The Codex rescue: when the handoff prompt is the product

For two weeks I had been trying to fix a PnL bug in a prediction-market analysis pipeline. The reported PnL disagreed with the Polymarket ground truth for many traders, and the gaps were not small: for one address the scored figure was $32.8M against an actual -$8.3M. I had been debugging with Claude Code the whole time, and the sessions had turned into an expensive merry-go-round: a plausible hypothesis, a partial fix, a fresh anomaly, another hypothesis.

At some point I gave up and switched to Codex. What I want to note is not that Codex is better — I am not convinced it generally is — but that the thing that actually worked was the handoff prompt, not the model.

What I wrote

The first message I sent Codex was, in effect, an incident postmortem.
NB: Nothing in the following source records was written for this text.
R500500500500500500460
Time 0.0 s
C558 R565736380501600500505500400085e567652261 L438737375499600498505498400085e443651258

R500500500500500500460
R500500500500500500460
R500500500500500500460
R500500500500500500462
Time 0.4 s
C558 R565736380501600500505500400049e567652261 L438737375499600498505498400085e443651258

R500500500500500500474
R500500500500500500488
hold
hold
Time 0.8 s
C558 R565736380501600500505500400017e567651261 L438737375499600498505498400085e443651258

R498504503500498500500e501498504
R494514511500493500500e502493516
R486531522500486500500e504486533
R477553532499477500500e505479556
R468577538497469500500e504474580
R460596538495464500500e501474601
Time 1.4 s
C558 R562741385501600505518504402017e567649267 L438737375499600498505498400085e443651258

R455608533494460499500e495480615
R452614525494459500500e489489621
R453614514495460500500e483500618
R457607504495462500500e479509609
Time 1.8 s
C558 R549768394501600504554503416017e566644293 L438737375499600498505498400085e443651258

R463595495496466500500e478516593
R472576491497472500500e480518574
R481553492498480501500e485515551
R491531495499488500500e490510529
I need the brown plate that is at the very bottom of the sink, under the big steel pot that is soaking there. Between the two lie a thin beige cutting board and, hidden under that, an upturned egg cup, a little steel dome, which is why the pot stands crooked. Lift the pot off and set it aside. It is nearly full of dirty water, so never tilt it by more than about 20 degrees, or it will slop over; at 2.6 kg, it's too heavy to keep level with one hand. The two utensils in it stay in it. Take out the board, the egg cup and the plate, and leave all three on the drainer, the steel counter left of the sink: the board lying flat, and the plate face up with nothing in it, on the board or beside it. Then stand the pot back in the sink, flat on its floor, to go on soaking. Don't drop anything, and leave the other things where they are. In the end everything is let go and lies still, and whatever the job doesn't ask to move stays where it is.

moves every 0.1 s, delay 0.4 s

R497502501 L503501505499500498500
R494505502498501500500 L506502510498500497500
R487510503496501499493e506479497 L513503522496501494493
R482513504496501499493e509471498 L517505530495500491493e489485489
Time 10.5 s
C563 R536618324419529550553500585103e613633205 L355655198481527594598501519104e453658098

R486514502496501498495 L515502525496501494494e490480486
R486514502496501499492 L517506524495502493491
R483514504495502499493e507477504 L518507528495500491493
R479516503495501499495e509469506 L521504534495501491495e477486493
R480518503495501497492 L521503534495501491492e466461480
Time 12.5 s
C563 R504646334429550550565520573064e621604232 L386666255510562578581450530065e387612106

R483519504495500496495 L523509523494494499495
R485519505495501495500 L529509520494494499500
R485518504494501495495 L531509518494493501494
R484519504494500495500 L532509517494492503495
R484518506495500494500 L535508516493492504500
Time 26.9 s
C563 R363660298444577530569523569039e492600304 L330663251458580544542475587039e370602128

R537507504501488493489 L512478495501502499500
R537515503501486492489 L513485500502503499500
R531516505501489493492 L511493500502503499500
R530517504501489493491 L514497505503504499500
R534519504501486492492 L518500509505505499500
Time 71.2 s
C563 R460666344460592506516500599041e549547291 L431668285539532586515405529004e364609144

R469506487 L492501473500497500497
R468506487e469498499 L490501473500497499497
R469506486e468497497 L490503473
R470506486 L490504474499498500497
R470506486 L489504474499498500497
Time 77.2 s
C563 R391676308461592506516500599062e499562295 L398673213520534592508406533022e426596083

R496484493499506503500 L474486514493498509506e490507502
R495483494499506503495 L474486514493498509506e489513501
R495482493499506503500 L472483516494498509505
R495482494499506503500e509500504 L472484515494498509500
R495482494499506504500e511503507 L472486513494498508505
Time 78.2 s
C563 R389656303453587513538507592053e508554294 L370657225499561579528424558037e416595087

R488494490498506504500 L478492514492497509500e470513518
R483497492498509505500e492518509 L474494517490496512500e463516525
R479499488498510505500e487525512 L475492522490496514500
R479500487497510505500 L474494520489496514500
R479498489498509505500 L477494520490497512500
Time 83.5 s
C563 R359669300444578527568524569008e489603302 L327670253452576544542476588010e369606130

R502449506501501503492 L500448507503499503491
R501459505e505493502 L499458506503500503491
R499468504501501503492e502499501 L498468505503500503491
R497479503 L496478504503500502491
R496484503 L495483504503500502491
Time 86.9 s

It opened with:

For the last two weeks, I’ve been trying to fix a recalcitrant bug […] I’ve been debugging with Claude Code, but Claude’s performance has been atrocious. I am hoping that you can do better.

Then four sections, in this order:

Why it’s a full rebuild. Pointed at the exact commit (36269eb) that bumped PIPELINE_VERSION from 1 to 2, quoted the runtime line where _can_run_incremental() logs pipeline version mismatch (stored=1, current=2). Falling back to full rebuild., and noted that the bump was technically correct because mint_cost had changed formula.
Per-step timing, instrumented in the session I had just killed. A table of the twelve pipeline steps with their wall times: step 5 at 5h 15m, step 6 at 4h 55m, step 8 at 2h 33m, step 9 still running past four hours. Totalling more than 40h.
Architecture problem. The pipeline had exactly two modes, incremental and full rebuild. A one-line semantic change in a mid-pipeline step forced everything to redo, including the five hours of phantom-sell reconstruction that had nothing to do with mint_cost. I laid out which steps the change actually invalidated (5b, 6, maybe 9–12) and which it did not (5, 7, 8).
Workaround built this session. A per-trader verification script that reconstructed PnL directly from raw data in 30–60 seconds and bypassed the pipeline tables entirely.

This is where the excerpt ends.